The home of the Whopper enjoyed its biggest sales jump in nearly a decade in the U.S. and Canada during the first quarter, boosted by a pricier new flavor of its signature burger and an ongoing 2 for $5 promotion.
Burger King’s sales rose 6.9 percent at established locations in the U.S. and Canada, parent company Restaurant Brands International said Monday. The company, which also owns Tim Hortons doughnut chain, declined to say whether the increase at Burger King was driven by higher average spending or an uptick in customer traffic, which is a key indicator of health.
In a phone interview, Restaurant Brands CEO Daniel Schwartz cited a variety of factors for the sales increase at Burger King, including a spicy BLT Whopper that has a suggested retail price of $4.99 – which is a dollar more than a regular Whopper. Schwartz said the offering also illustrated how the chain is giving customers something new without really complicating kitchen operations with too many additional ingredients.
Sales were also helped by a premium A1 Ultimate Bacon Cheeseburger, marketing during the NCAA championships, and robust sales at breakfast, which Schwartz said accounts for about 13 to 14 percent of sales.
“We said it in the past – there’s no silver bullet,” Schwartz said in a phone interview.
The company has also been pushing for franchisees to remodel restaurants, with 40 percent of locations now remodeled, he said.
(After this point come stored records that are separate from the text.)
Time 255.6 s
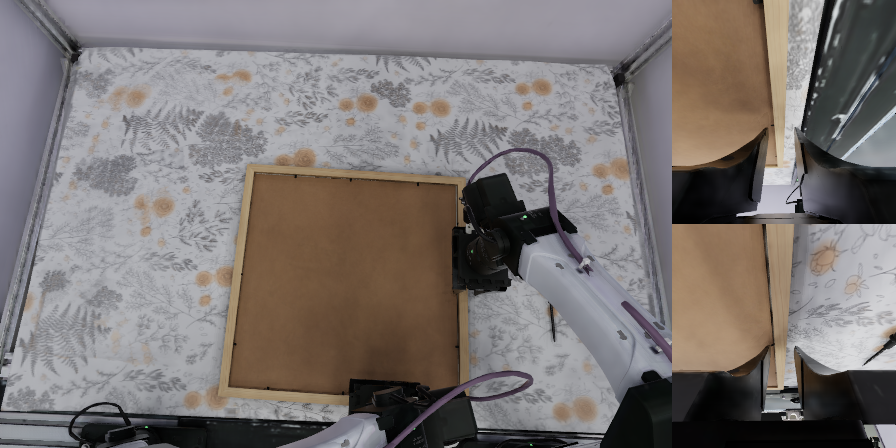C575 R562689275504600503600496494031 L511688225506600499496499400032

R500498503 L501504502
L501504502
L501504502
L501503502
The showing comes as rival McDonald’s has been fighting to hold onto customers, with sales at established U.S. locations falling 2.6 percent during the first three months of the year. Taco Bell, which is benefiting from the launch of a national breakfast menu, saw sales rise 6 percent during the period, according to parent company Yum Brands Inc.
While Burger King has been striking franchising deals to expand internationally, the company said the number of locations in the U.S. has been flat to slightly down at around 7,000 stores.
McDonald’s, which has more than 14,300 in the U.S. and more than 36,200 around the world, has said it would slow it global expansion as it works on fixing its business.
On a global basis, Burger King’s same-store sales rose 4.6 percent at Tim Hortons’ rose 5.3 percent.
For the quarter, Restaurant Brands International Inc. reported adjusted earnings that beat analysts’ expectations. The Canadian company, which was formed in December through a combination of Tim Hortons Inc. and Burger King, reported a loss of $8.1 million, or 4 cents per share. But it had earnings of 18 cents per share after adjusting for certain costs. Analysts polled by FactSet expected profit of 15 cents per share.
Revenue rose slightly to $932 million. Analysts polled by FactSet expected $944.7 million.
The results were subdued by a strong U.S. dollar and the company said it would have seen 9.6 percent growth without currency swings.